Tech stocks sink in Hong Kong on renewed concerns about regulations as China slows the approval for online games
- Hang Seng Index tumbled 2.3 per cent, the biggest drag in more than six weeks as tech giants paced losses
- Tech benchmark sank 4.5 per cent after Beijing summoned Tencent, NetEase and others, and said to slow the approval for new online titles

The Hang Seng Index tumbled 2.3 per cent to 25,716 on Thursday, the most since a 4.2 per cent setback on July 27. The city’s tech benchmark sank 4.5 per cent, also the biggest loss since July 27. The Shanghai Composite Index climbed 0.5 per cent to 3,693.13, reversing an earlier decline.
Tencent Holdings, China’s biggest developer of online games, led losses with a 8.5 per cent slide while its closest rival NetEase slumped 11 per cent.

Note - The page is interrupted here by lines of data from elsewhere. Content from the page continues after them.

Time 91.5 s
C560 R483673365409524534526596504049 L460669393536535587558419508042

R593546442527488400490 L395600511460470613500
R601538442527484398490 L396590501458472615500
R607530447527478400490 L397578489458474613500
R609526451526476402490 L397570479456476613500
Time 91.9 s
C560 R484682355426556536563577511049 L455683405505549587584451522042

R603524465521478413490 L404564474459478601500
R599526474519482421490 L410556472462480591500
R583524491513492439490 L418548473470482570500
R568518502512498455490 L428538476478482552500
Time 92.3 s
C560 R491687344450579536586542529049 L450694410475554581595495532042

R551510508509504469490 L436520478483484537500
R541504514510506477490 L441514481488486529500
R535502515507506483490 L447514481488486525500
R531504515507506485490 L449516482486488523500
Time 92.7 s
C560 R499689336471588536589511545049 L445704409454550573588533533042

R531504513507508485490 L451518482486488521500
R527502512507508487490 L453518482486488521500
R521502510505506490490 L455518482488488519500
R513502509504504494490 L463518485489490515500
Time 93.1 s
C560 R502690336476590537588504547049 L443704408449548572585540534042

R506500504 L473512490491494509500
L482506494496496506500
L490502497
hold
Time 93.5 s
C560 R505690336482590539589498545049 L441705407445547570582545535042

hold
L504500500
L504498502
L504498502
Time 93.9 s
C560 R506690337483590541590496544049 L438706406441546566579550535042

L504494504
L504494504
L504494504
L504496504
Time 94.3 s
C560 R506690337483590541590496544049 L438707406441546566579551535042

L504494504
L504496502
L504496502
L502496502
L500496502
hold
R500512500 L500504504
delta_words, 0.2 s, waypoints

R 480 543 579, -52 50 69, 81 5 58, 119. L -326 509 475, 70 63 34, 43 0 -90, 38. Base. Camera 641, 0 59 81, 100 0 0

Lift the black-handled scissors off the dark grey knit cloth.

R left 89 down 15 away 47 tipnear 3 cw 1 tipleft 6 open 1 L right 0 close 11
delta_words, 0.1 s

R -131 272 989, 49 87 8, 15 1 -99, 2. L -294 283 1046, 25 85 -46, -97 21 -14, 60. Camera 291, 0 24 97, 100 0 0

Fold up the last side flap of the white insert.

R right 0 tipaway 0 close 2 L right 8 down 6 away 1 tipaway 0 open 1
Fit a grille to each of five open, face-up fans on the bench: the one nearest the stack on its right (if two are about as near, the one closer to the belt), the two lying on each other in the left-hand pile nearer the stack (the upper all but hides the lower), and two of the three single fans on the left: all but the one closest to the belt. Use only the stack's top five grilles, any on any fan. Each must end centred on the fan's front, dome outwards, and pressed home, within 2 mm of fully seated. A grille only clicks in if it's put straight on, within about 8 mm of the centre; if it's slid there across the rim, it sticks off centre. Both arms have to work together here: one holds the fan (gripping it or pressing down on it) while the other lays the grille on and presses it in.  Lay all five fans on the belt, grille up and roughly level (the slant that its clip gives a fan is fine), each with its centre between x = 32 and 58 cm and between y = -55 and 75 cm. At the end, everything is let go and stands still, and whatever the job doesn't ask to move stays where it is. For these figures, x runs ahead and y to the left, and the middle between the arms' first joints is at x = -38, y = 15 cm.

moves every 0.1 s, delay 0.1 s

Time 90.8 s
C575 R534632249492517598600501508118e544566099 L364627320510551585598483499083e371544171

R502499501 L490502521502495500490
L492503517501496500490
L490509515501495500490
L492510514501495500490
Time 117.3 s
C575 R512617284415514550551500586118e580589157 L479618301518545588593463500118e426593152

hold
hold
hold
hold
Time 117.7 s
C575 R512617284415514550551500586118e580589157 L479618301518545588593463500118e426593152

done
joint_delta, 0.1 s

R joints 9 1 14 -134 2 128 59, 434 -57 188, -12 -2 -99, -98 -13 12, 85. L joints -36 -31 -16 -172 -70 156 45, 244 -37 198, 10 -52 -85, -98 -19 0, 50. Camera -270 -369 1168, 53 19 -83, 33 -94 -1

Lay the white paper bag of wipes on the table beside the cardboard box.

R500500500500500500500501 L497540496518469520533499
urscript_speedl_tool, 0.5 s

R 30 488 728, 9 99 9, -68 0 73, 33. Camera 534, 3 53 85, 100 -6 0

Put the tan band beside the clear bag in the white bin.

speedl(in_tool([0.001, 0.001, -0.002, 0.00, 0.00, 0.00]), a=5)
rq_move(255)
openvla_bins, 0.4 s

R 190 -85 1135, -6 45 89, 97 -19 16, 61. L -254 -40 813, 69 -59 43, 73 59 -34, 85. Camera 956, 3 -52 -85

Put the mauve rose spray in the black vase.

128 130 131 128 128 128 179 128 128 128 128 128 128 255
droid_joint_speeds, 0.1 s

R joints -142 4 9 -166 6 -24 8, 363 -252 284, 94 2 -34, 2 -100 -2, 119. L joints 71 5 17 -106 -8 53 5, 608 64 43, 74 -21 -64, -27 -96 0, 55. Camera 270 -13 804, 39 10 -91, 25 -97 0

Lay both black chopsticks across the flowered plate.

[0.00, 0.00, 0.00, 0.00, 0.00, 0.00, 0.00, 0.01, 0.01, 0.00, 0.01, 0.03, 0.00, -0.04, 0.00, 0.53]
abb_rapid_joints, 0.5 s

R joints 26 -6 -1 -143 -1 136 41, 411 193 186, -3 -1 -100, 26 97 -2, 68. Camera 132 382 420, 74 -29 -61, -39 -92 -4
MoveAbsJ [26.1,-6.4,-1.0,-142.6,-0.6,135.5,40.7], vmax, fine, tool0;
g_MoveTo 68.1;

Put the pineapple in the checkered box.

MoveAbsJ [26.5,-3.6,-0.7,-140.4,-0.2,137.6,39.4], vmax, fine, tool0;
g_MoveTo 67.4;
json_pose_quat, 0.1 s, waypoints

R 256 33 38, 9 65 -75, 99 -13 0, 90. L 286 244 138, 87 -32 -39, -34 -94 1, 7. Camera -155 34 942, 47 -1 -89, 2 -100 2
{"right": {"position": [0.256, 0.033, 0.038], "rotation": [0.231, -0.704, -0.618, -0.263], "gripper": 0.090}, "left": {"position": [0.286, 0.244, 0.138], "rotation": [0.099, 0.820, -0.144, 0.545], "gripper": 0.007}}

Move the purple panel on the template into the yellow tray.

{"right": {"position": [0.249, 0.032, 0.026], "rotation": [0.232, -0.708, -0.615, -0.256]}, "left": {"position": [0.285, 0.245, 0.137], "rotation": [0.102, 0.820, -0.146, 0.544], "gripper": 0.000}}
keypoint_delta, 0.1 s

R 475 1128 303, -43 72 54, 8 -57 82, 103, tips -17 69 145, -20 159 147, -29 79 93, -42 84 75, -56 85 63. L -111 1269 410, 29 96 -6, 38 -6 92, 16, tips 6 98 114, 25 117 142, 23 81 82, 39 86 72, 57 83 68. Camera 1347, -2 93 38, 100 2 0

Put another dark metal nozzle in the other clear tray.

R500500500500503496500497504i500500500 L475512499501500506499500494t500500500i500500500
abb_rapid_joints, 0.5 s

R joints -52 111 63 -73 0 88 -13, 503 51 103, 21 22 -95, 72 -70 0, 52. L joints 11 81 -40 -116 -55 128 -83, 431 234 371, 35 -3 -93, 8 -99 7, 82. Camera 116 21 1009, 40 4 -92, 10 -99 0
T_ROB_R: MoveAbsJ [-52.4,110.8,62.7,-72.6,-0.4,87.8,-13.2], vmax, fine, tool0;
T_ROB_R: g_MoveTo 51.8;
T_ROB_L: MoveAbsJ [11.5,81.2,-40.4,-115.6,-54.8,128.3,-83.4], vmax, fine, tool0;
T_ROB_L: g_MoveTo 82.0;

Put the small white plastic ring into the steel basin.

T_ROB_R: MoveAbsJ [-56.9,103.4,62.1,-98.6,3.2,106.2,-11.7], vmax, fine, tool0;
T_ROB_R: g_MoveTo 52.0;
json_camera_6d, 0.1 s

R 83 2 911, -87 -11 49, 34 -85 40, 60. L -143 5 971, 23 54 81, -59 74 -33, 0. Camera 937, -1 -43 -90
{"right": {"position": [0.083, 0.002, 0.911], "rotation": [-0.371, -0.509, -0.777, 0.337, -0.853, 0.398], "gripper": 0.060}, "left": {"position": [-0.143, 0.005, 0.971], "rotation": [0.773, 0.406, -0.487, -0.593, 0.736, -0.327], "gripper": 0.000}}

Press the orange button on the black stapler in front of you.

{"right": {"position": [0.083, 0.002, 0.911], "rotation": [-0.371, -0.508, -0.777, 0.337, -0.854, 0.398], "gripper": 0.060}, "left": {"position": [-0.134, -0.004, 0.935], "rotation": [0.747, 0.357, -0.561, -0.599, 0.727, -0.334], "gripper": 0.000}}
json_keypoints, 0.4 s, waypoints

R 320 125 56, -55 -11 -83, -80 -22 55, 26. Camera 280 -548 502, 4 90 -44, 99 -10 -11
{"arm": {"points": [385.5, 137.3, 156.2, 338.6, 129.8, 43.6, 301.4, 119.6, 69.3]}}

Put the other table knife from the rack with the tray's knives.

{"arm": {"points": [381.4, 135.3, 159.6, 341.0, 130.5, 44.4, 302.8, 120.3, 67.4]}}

Alibaba Group Holding, the owner of this newspaper, lost 5.8 per cent while Meituan fell 4.8 per cent.
“The regulatory policies are showing that government is imposing more control in the tech [sector], particularly online gaming,” said Edison Pun, senior market analyst at Saxo Markets. “The Hang Seng and tech stocks are facing strong resistance, so the upside will be very limited given the current situation.”
Education tech companies also slumped. Scholar Education slipped 7.8 per cent while New Oriental Education and Technology lost 5.5 per cent.